Rezension zu Psychoanalyse des Alkoholismus
Psychologie in Österreich 4/2010 Themenschwerpunkt Parapsychologie & Grenzwissenschaften
Rezension von Petra Hinteregger
Alkoholismus ist die am weitesten verbreitete Sucht, verursacht
gesellschaftlich die meisten Kosten, zerstört viele Familien und
führt häufig zum Tod der Betroffenen. Trotzdem sind laut dem Autor
Dr. Wolf-Detlef Rost, Psychoanalytiker und Supervisor in freier
Praxis mit dem Schwerpunkt Abhängigkeitserkrankungen, Alkoholiker
eine sehr unbeliebte Klientel bei Psychoanalytikern und werden auch
nach jahrelanger Abstinenz nur selten in Therapie genommen.
Therapeutisches Arbeiten mit Alkoholikern heißt vor allem, Respekt
und Wertschätzung ihnen gegenüber aufzubringen, besonders gegenüber
der Leistung einer Abstinenzerlangung unter oft ungünstigsten
Umständen. Vorausgesetzt der Betroffene ist zur Abstinenz motiviert
und nicht zu autodestruktiv veranlagt, ist eine Psychotherapie mit
einem Alkoholiker nicht schwieriger und nicht prognostisch
ungünstiger als mit irgendeinem anderen Klienten.

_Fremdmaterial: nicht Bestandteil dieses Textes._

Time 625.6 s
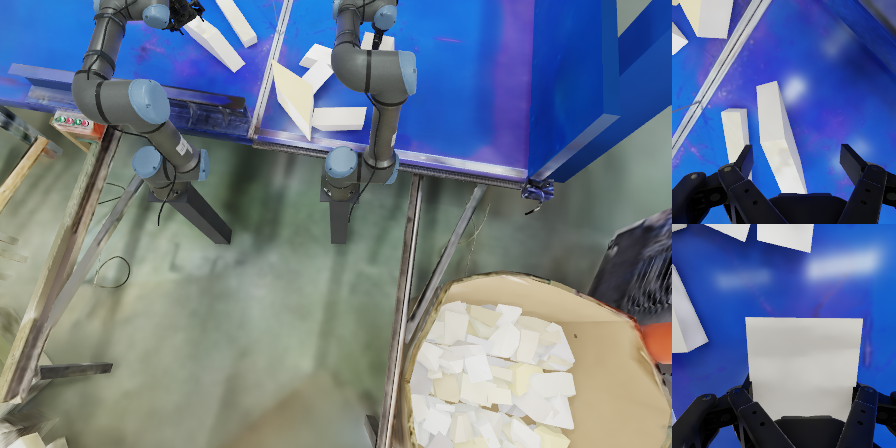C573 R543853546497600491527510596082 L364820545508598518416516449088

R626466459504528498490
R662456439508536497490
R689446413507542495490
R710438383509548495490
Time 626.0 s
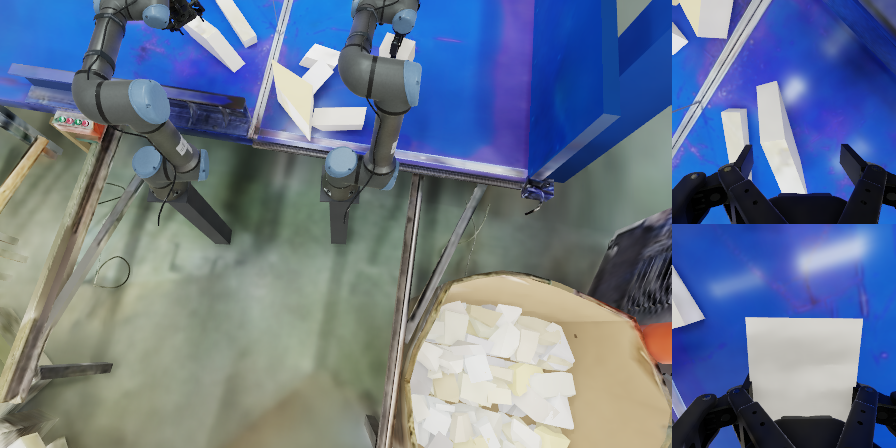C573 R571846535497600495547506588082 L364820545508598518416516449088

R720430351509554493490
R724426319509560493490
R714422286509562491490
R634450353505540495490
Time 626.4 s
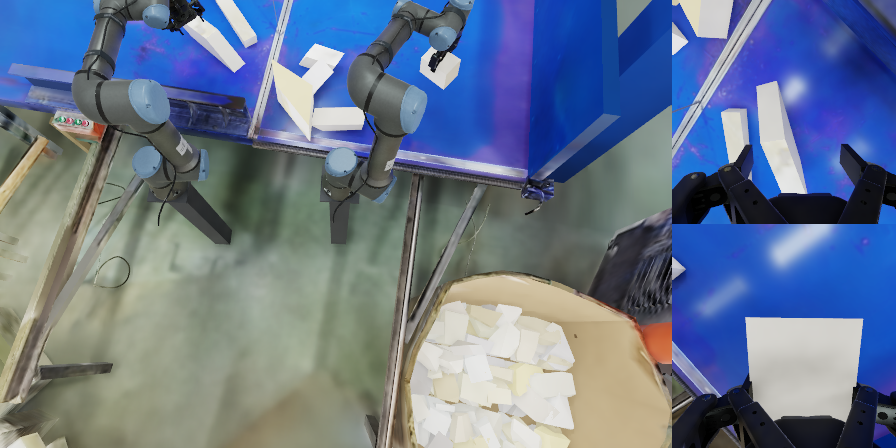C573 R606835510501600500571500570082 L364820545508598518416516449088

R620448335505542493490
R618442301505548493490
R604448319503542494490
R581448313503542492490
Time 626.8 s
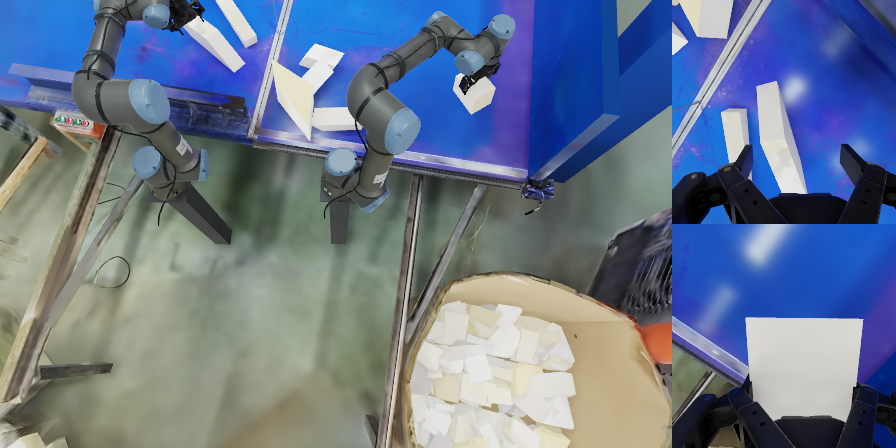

Mit seinem Buch will der Autor das Verständnis für die
Psychodynamik hinter der Sucht fördern, da der Alkoholismus nur das
Symptom einer tiefer liegenden Störung ist, die erst mit der
Abstinenz wirklich zum Durchbruch kommt.
Nach der Einleitung, die das Problem Gesellschaft und Sucht,
Modedroge und Alkohol eingrenzt sowie die Persönlichkeit des
Alkoholikers näher beschreibt, werden verschiedene
psychoanalytische Modelle vorgestellt, unter der Prämisse die
Bedeutung des Symptoms Alkohol bei einer bestimmten Person zu
klären.
Das Konfliktmodell der Triebpsychologie erkennt im
Suchtmittelgebrauch den Versuch einen Triebkonflikt zu lösen. Laut
strukturpsychologischem Modell kommt das Suchtmittel in einem
Selbstheilungsversuch einem unentwickelt gebliebenen, schwachen Ich
zu Hilfe. Als letztes Modell wird das objektpsychologische Modell
vorgestellt, für das das Suchtmittel in einem vorwiegend
selbstdestruktiven Prozess Ersatz bzw. Wiederholung einer
frühkindlichen Beziehung darstellt.
Das nächste Kapitel beschäftigt sich mit Beziehungen, Familie und
Kindheit des Süchtigen.
Den Kernpunkt des Buches stellt das Kapitel VII dar, in welchem die
unterschiedlichen psychoanalytischen Perspektiven in ein
psychodynamisches Modell der Sucht integriert werden, dessen
diagnostische Brauchbarkeit anhand der im folgenden Kapitel
vorgestellten Fallbeispiele überprüft wird.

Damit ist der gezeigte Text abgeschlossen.